‘Downton Abbey’ creator back with soccer tale ‘The English Game’
The fates of a 19th-century cotton mill, two rival soccer teams and a troubled marriage are bound together in “The English Game,” a mild entertainment from “Downton Abbey” creator Julian Fellowes. Anglophiles frothing at the mouth for Lord Fellowes’ usual costume-drama eye candy may be disappointed, as the bulk of the story takes place in the grimy world of serving wenches, poorly lit taverns, muddy roads and grim cotton mills of Lancashire. Maggie Smith does not drop in for an acerbic cameo.
The year is 1879. The Old Etonians, a posh soccer team (called football in England), enjoy an unrivaled supremacy until the local cotton mill owner hires two Glaswegian football champs, Fergus Suter (Kevin Guthrie) and Jimmy Love (James Harkness) to play for the Darwen team, composed of mill workers. The scrappy Suter strategizes so well on the field and in Darwen’s first match with the Etonians that his team nearly beats them.
This seems to be a story of class conflict, well contrasted in everything from the elegant mien of the Etonians to their sage and ivory uniforms. The Darwen men dress in dark striped shirts and appear quite a bit shorter than the patrician Etonians.
The Darwens’ hopes for a rematch are dashed when the Cotton Masters Guild decides to cut the workers’ wages to improve its profit margin. The townspeople decide to chip in to pay the team’s train fare to Eton for the rematch, but the Darwens lose when old Etonian captain Arthur Kinnaird (Edward Holcroft) shadows Suter to such an extent that the Glaswegian can’t make any of his signature moves.

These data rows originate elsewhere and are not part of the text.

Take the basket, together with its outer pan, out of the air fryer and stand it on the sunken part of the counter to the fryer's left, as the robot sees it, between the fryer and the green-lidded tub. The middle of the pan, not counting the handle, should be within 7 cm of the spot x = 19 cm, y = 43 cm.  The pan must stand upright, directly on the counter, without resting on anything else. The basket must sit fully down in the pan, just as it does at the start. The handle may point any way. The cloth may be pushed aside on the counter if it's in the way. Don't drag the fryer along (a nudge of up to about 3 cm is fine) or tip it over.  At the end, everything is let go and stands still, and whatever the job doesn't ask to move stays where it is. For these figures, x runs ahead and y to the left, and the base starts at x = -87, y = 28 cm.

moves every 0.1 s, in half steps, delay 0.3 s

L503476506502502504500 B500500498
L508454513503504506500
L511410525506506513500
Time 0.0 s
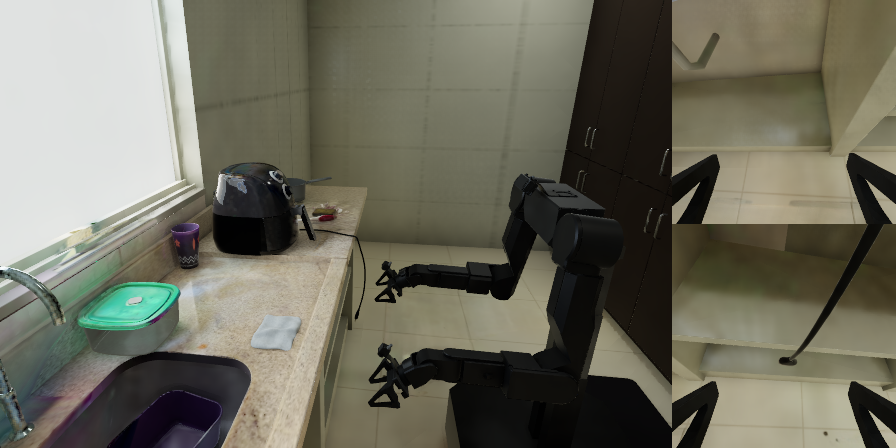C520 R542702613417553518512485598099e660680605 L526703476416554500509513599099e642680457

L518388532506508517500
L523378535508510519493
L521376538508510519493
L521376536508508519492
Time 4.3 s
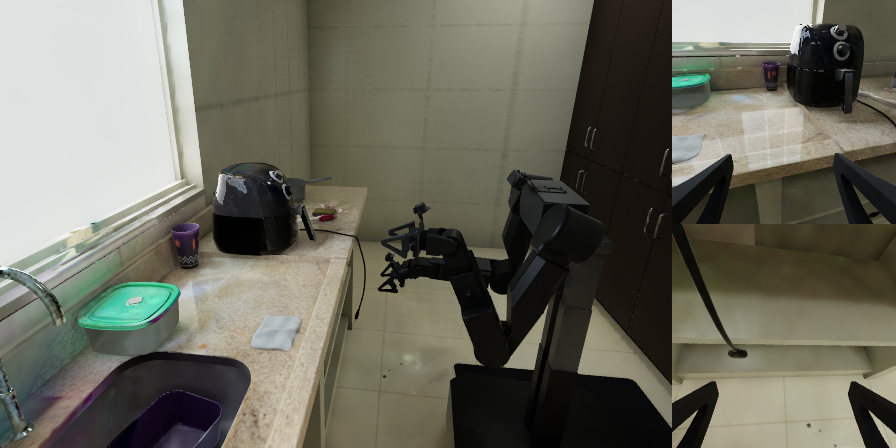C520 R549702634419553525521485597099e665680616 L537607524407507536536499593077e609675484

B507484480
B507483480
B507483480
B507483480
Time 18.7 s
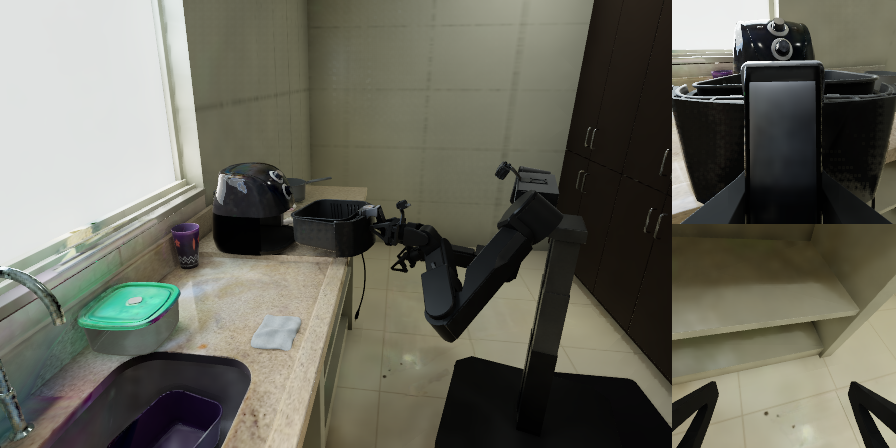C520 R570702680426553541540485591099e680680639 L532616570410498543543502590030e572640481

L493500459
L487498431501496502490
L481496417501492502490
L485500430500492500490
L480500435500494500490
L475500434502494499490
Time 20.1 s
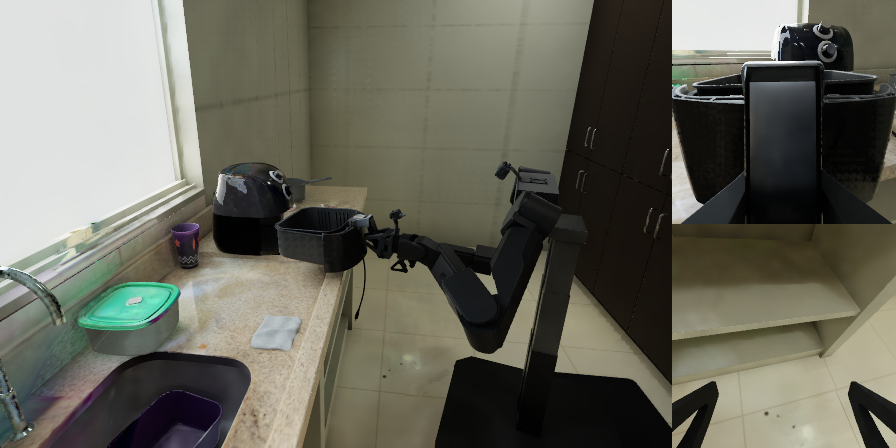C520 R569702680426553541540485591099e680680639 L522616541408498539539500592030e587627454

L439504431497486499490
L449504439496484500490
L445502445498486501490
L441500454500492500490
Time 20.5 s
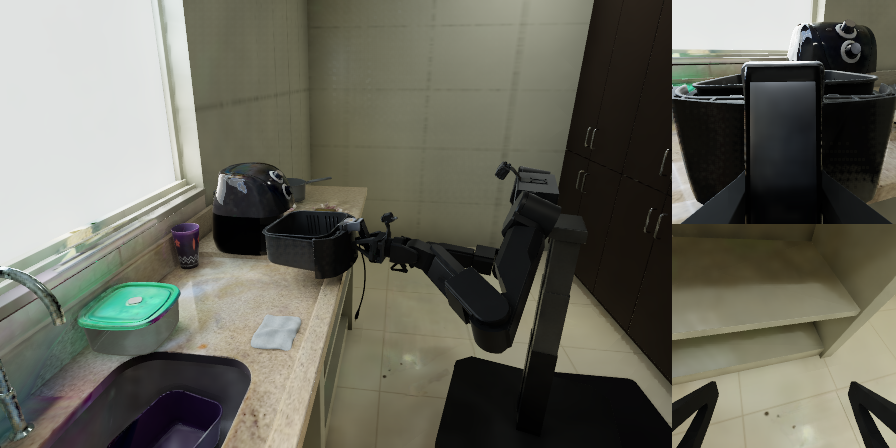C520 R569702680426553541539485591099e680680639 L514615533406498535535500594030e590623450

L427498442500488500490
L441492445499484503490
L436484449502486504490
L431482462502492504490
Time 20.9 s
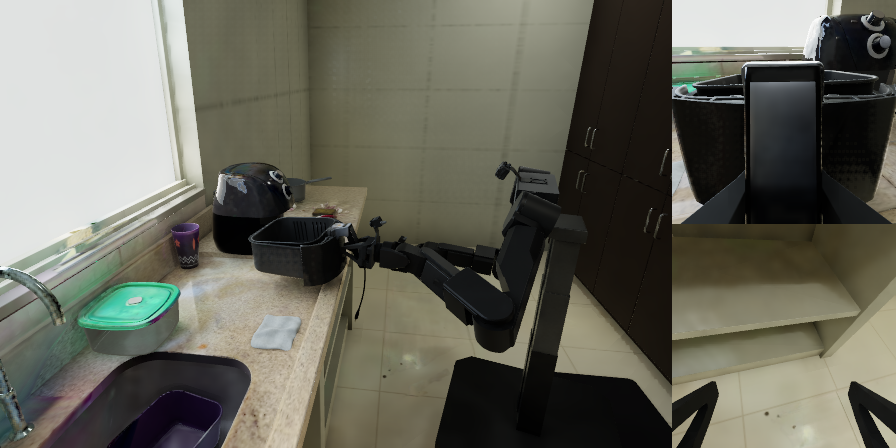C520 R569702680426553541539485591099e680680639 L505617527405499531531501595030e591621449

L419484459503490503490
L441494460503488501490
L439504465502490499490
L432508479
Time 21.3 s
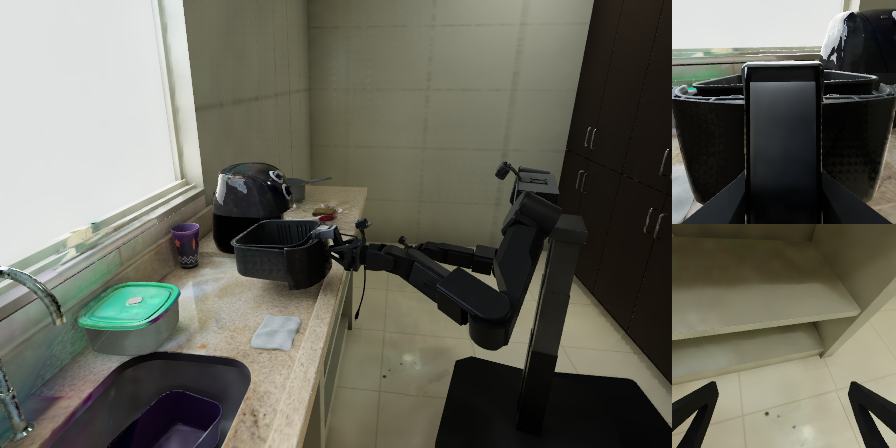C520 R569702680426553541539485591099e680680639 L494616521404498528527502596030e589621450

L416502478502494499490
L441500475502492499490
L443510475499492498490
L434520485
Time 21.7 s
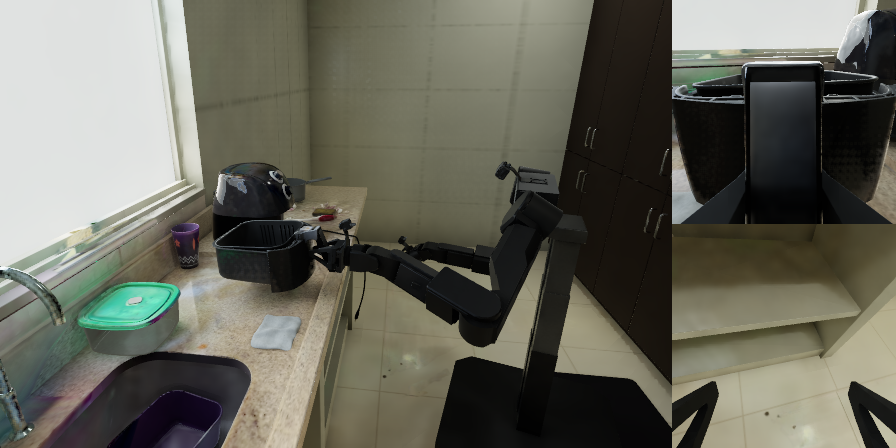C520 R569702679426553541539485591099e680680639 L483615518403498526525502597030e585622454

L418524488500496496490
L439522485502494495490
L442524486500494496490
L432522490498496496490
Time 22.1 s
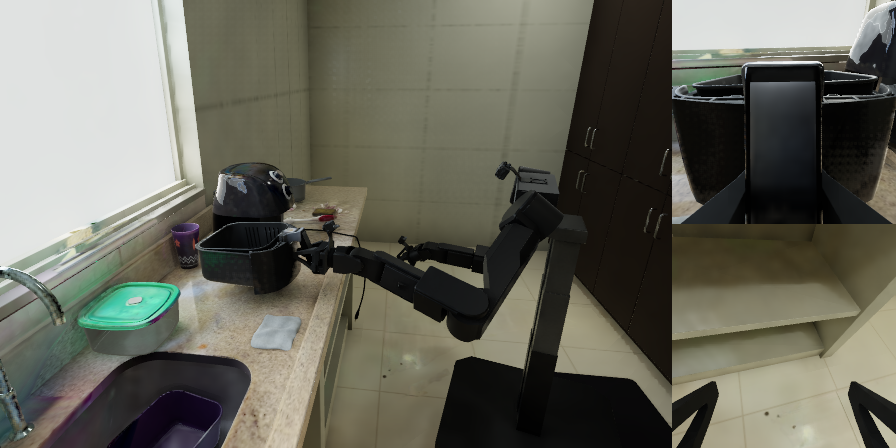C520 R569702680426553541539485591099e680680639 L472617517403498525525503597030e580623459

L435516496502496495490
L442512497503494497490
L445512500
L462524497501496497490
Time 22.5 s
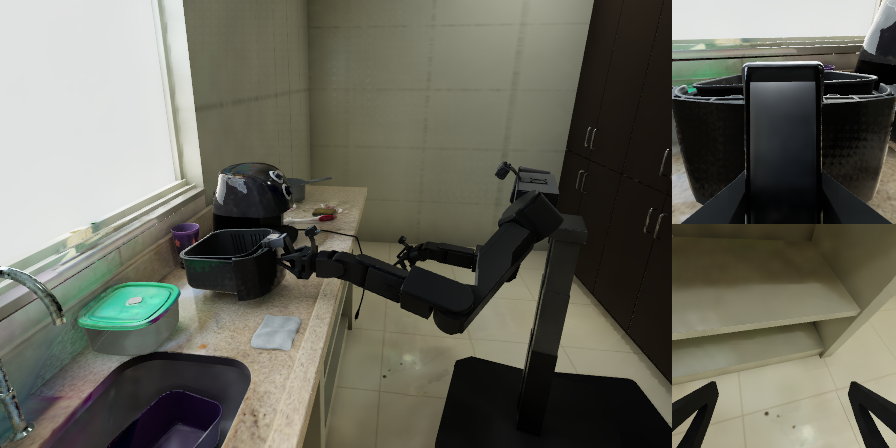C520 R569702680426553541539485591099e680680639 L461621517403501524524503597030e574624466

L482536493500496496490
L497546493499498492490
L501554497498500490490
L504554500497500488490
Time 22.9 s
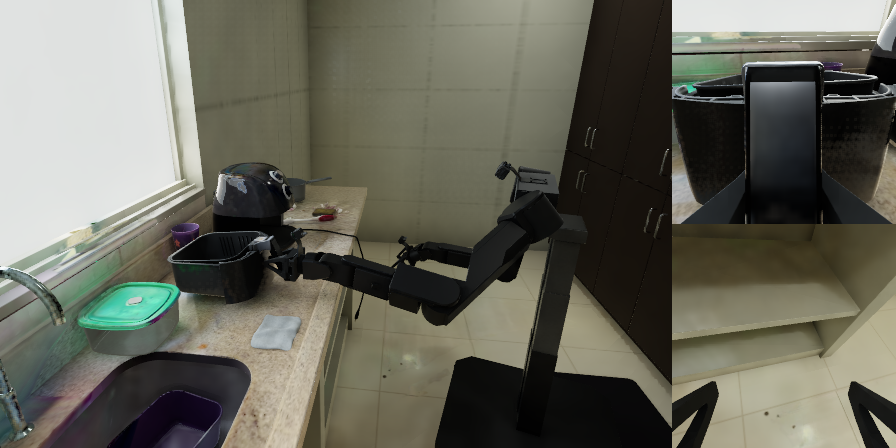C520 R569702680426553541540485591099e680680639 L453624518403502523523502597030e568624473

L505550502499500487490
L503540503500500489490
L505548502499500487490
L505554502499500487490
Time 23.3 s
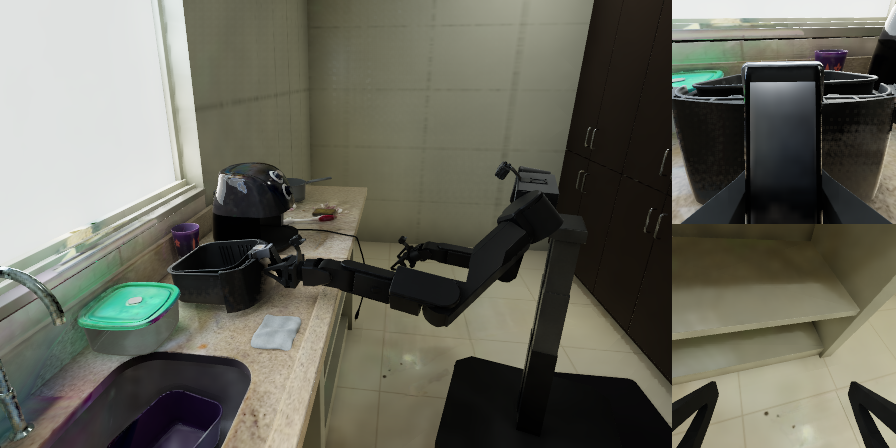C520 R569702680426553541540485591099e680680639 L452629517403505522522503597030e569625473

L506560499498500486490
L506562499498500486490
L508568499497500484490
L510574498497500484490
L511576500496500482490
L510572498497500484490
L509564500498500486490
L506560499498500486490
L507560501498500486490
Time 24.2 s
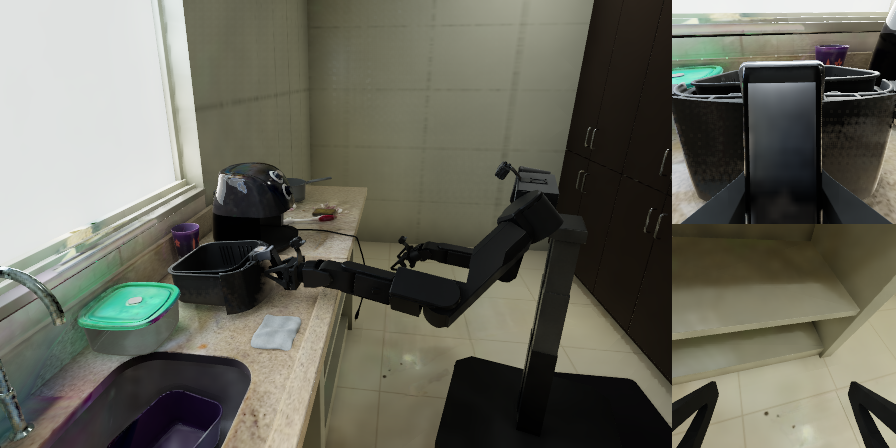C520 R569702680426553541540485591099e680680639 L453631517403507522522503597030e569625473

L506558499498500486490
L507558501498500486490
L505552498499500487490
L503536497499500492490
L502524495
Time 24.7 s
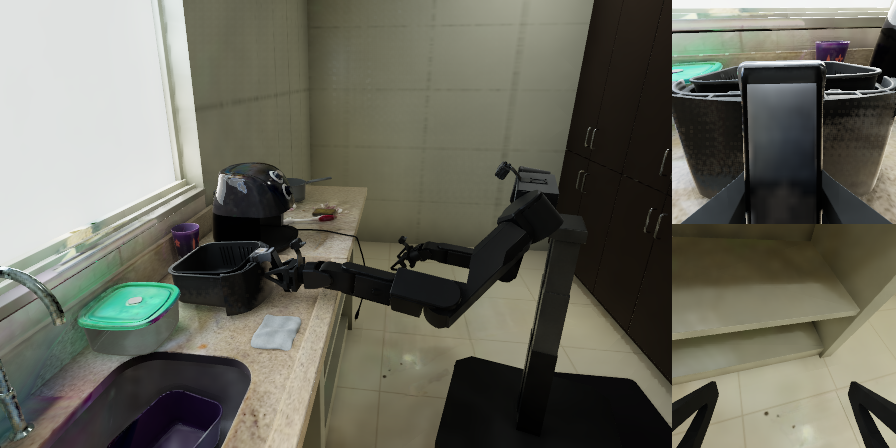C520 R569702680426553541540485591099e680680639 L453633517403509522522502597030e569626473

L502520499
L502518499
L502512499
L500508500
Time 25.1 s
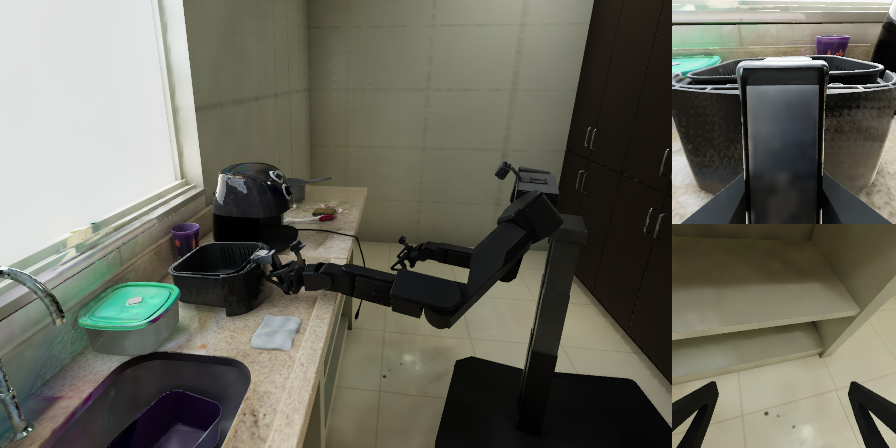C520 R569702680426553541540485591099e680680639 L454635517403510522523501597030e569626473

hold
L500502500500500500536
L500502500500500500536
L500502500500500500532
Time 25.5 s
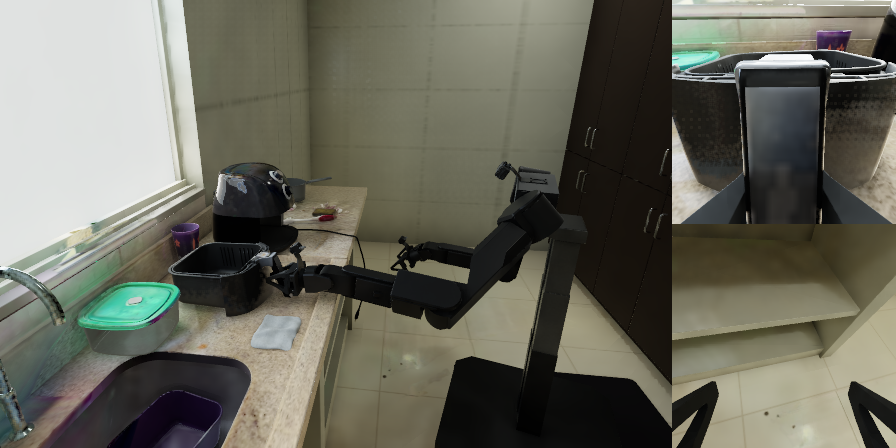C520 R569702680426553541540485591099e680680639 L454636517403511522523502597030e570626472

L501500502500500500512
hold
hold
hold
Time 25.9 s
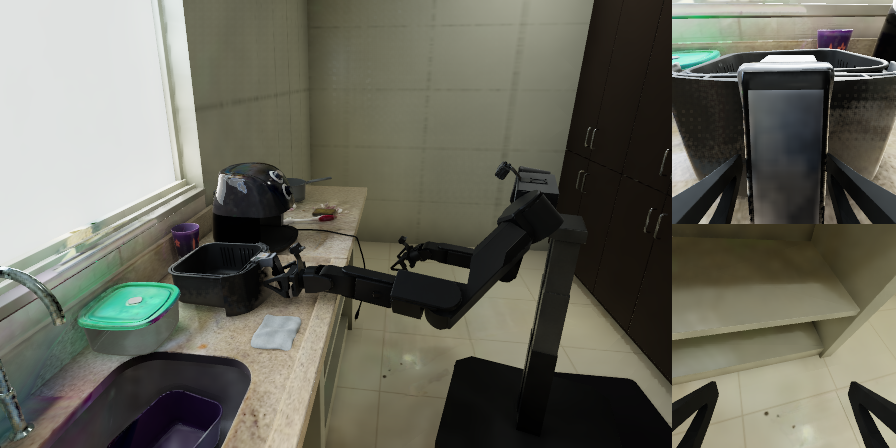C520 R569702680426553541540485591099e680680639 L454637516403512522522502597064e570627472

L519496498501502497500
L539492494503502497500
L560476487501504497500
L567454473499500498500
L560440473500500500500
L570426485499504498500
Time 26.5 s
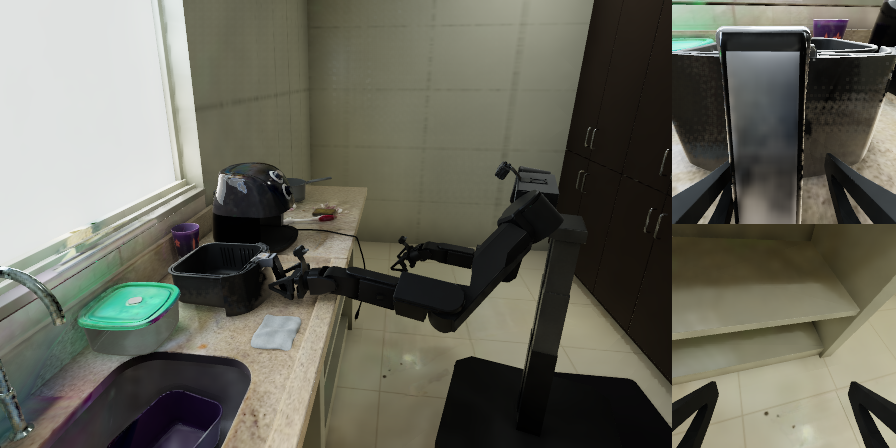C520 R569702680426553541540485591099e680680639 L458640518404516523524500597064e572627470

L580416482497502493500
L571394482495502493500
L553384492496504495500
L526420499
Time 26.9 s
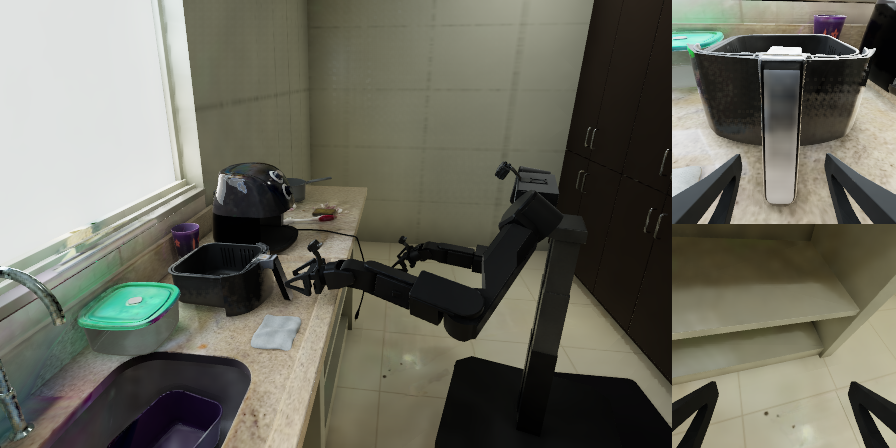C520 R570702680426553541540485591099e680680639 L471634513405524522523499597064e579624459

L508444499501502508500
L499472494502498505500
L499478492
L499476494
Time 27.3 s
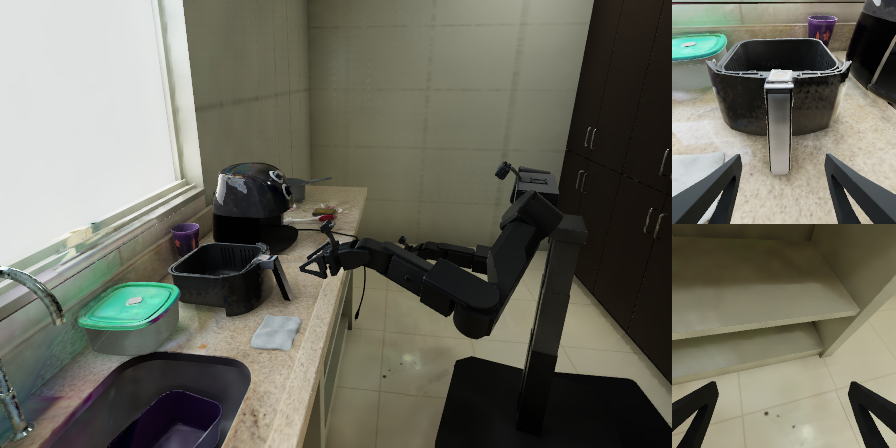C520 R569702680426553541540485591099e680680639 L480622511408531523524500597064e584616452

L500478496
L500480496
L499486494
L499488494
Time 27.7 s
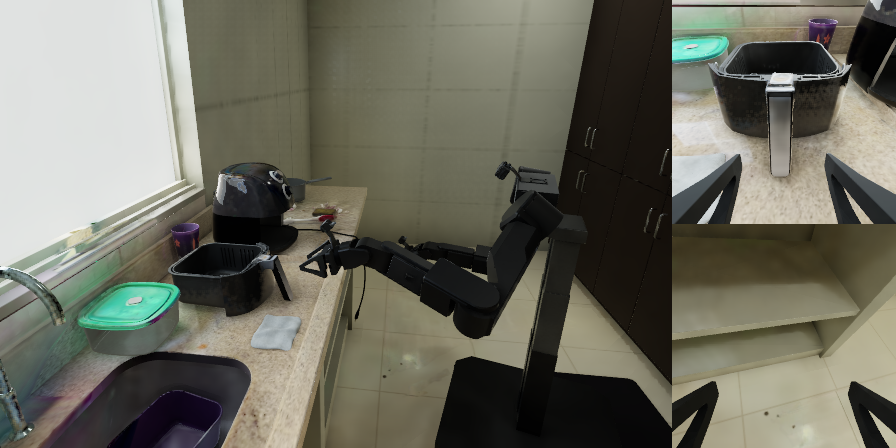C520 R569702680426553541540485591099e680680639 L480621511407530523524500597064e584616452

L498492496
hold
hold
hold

For the time being, the upper classes seem to have the upper hand. But further draconian measures on the part of the Cotton Masters Guild incite the mill workers to riot and put Kinnaird, a banker who sits on the board of the Guild, in real jeopardy. Poor Kinnaird would seem to have everything the mill hands could want: a manor house, a fab wardrobe and a gorgeous wife, Alma (Charlotte Hope). But he’s dull as a balance sheet and so clueless he keeps leaving his unhappy wife alone to run off to another meeting. “The English Game” adroitly allows the old boy a chance for enlightenment regarding the plight of the mill hands as well as an opportunity to repair his marriage, which has been nearly ruined by his neglect after Alma’s miscarriage of their first child.
As anyone who enjoyed watching “Downton Abbey” remembers, writing female characters has always been Fellowes’ strong point, so it’s a bit of a mystery why there are so many men in “The English Game.” They are either effete stuffed shirts or angry louts. The only male character who stands out is Suter, played with a simmering tension by the Scottish Guthrie. He’s not just the underdog here but a man having to make decisions that may disappoint his fellow footballers while benefiting his endangered family back home. The most finely drawn character is Alma, played with winning sympathy by Hope. While adhering to the social decorum of the times, in which a woman knows her place, she conveys her character’s loneliness, disappointments and flashes of anger with very simple gestures, glances and the like.
“The English Game” wants to propagate the widely held theory that athletic events can solve class issues, as the expected victory of the Darwens would prove. But in deftly portraying the callousness of the aristocracy and forecasting the futility of the mills, Fellowes can’t quite support that easy optimism. Unless you were born to the manor, as the Crawleys of “Downton Abbey” learned over time, life was often a struggle for most people. A couple of hours on the football field doesn’t really make anyone’s problems go away.